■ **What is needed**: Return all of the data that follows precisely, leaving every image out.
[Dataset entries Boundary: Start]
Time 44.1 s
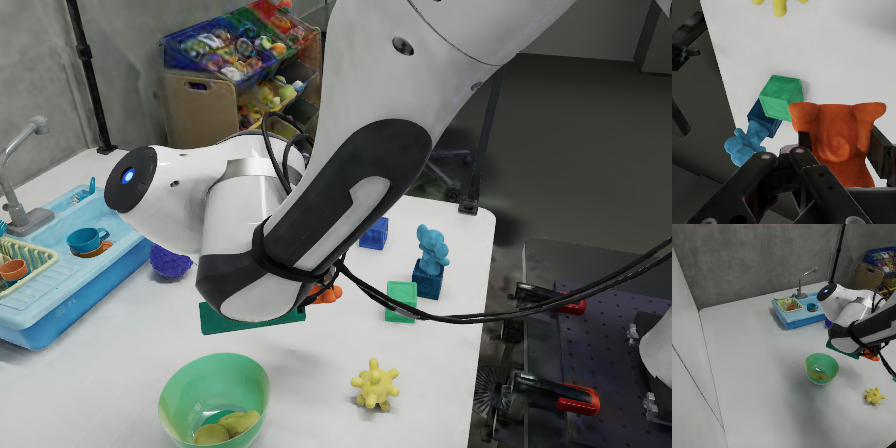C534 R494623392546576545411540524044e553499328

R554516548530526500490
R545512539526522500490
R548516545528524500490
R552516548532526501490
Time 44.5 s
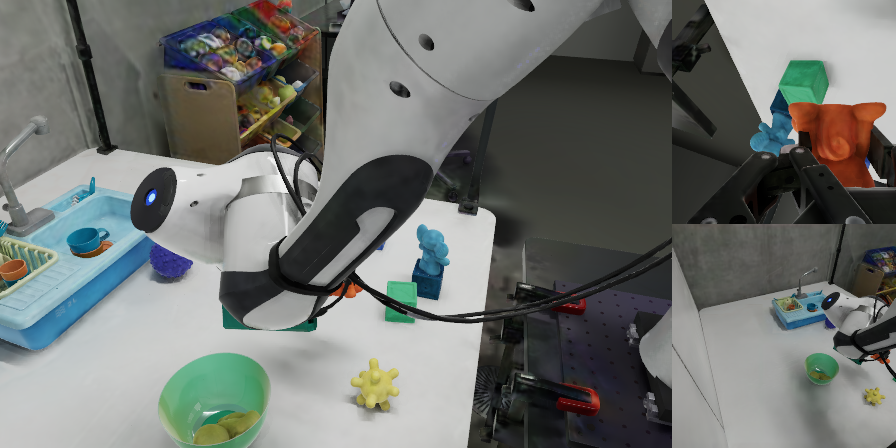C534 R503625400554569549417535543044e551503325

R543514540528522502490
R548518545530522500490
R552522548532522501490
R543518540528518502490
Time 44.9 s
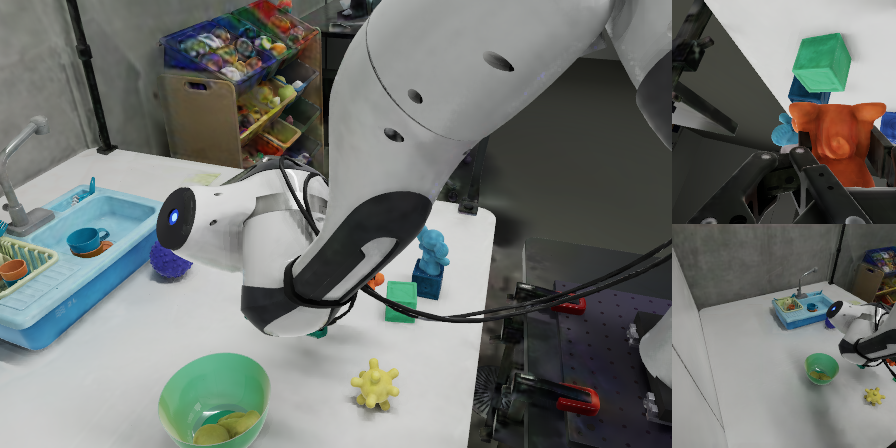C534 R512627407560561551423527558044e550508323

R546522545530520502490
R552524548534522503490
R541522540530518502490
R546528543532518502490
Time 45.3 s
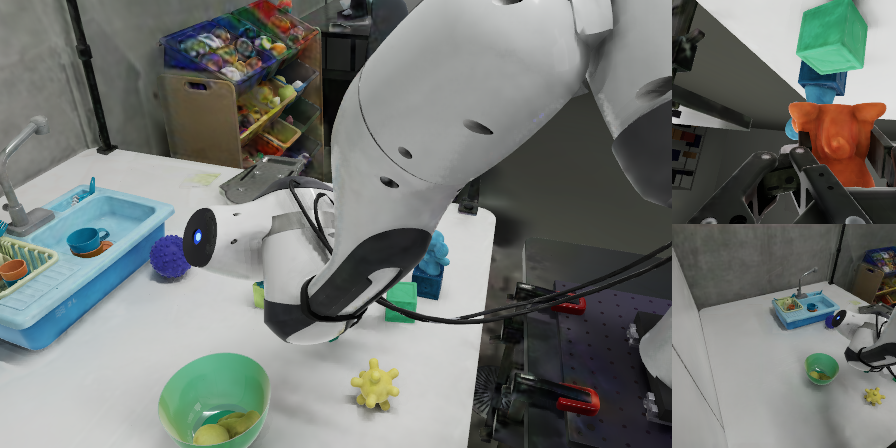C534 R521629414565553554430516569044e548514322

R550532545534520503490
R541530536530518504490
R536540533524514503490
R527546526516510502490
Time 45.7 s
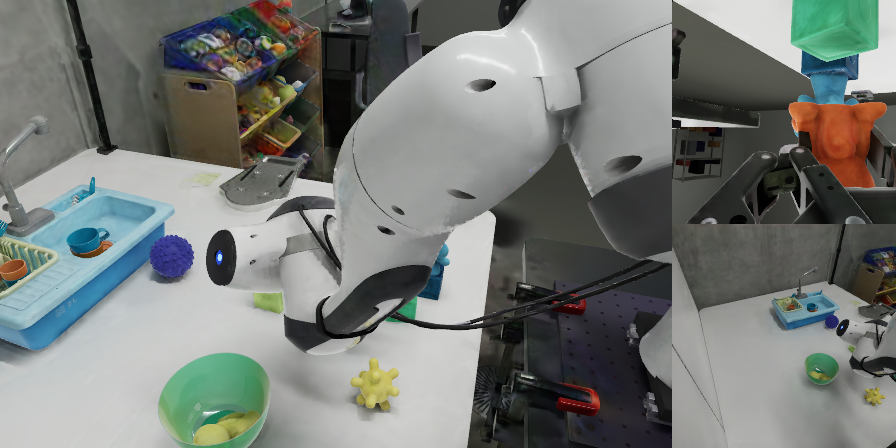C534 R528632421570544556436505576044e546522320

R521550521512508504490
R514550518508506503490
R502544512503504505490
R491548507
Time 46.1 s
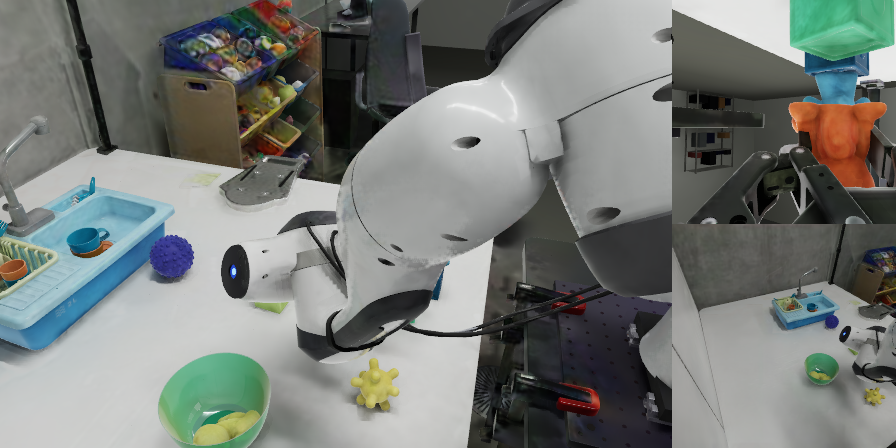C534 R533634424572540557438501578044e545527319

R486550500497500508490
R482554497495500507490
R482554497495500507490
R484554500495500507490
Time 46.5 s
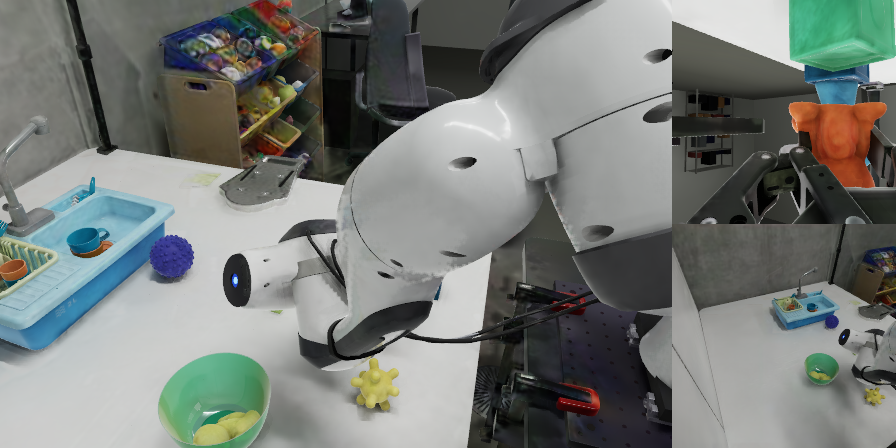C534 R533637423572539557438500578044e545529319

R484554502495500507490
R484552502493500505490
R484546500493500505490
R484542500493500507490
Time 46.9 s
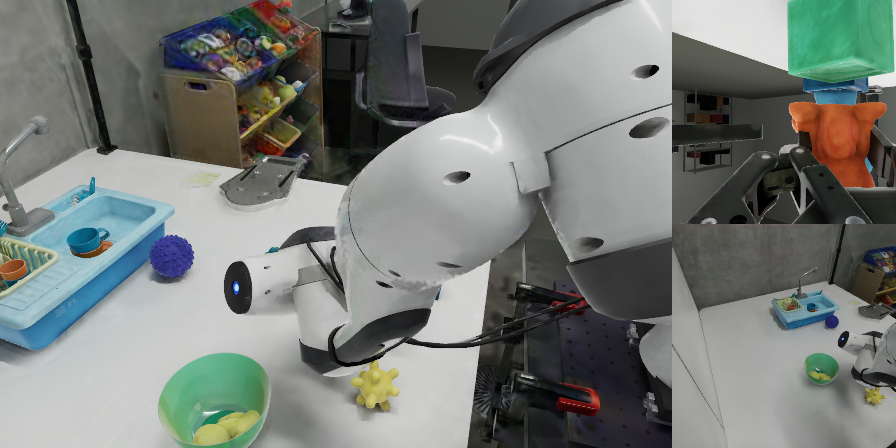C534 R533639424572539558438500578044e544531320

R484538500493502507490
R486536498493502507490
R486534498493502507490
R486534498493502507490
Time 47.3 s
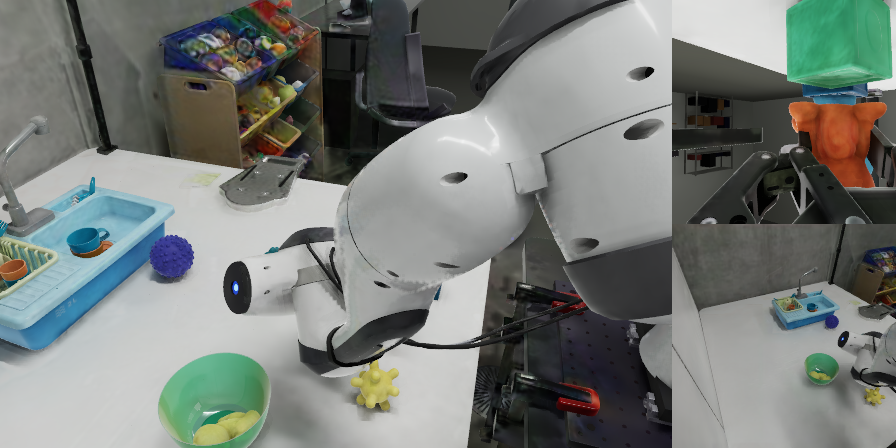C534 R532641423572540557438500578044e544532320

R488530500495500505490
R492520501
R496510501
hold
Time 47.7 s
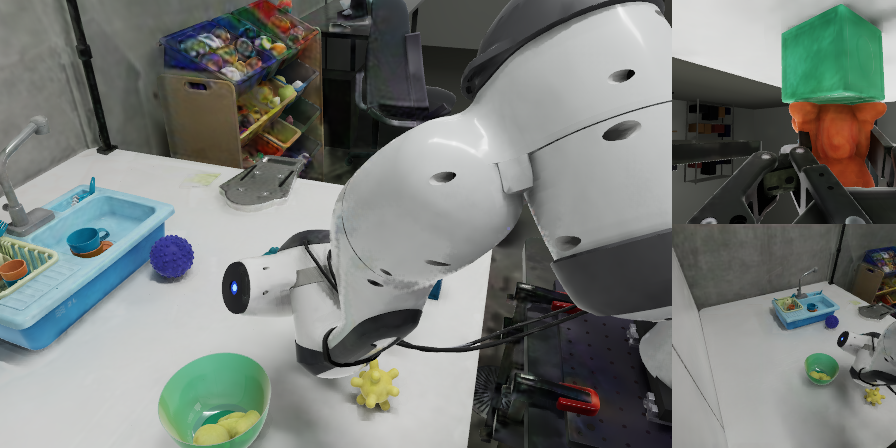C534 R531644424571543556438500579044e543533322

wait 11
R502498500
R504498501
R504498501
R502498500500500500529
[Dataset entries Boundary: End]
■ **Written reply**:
Time 44.1 s
C534 R494623392546576545411540524044e553499328

R554516548530526500490
R545512539526522500490
R548516545528524500490
R552516548532526501490
Time 44.5 s
C534 R503625400554569549417535543044e551503325

R543514540528522502490
R548518545530522500490
R552522548532522501490
R543518540528518502490
Time 44.9 s
C534 R512627407560561551423527558044e550508323

R546522545530520502490
R552524548534522503490
R541522540530518502490
R546528543532518502490
Time 45.3 s
C534 R521629414565553554430516569044e548514322

R550532545534520503490
R541530536530518504490
R536540533524514503490
R527546526516510502490
Time 45.7 s
C534 R528632421570544556436505576044e546522320

R521550521512508504490
R514550518508506503490
R502544512503504505490
R491548507
Time 46.1 s
C534 R533634424572540557438501578044e545527319

R486550500497500508490
R482554497495500507490
R482554497495500507490
R484554500495500507490
Time 46.5 s
C534 R533637423572539557438500578044e545529319

R484554502495500507490
R484552502493500505490
R484546500493500505490
R484542500493500507490
Time 46.9 s
C534 R533639424572539558438500578044e544531320

R484538500493502507490
R486536498493502507490
R486534498493502507490
R486534498493502507490
Time 47.3 s
C534 R532641423572540557438500578044e544532320

R488530500495500505490
R492520501
R496510501
hold
Time 47.7 s
C534 R531644424571543556438500579044e543533322

wait 11
R502498500
R504498501
R504498501
R502498500500500500529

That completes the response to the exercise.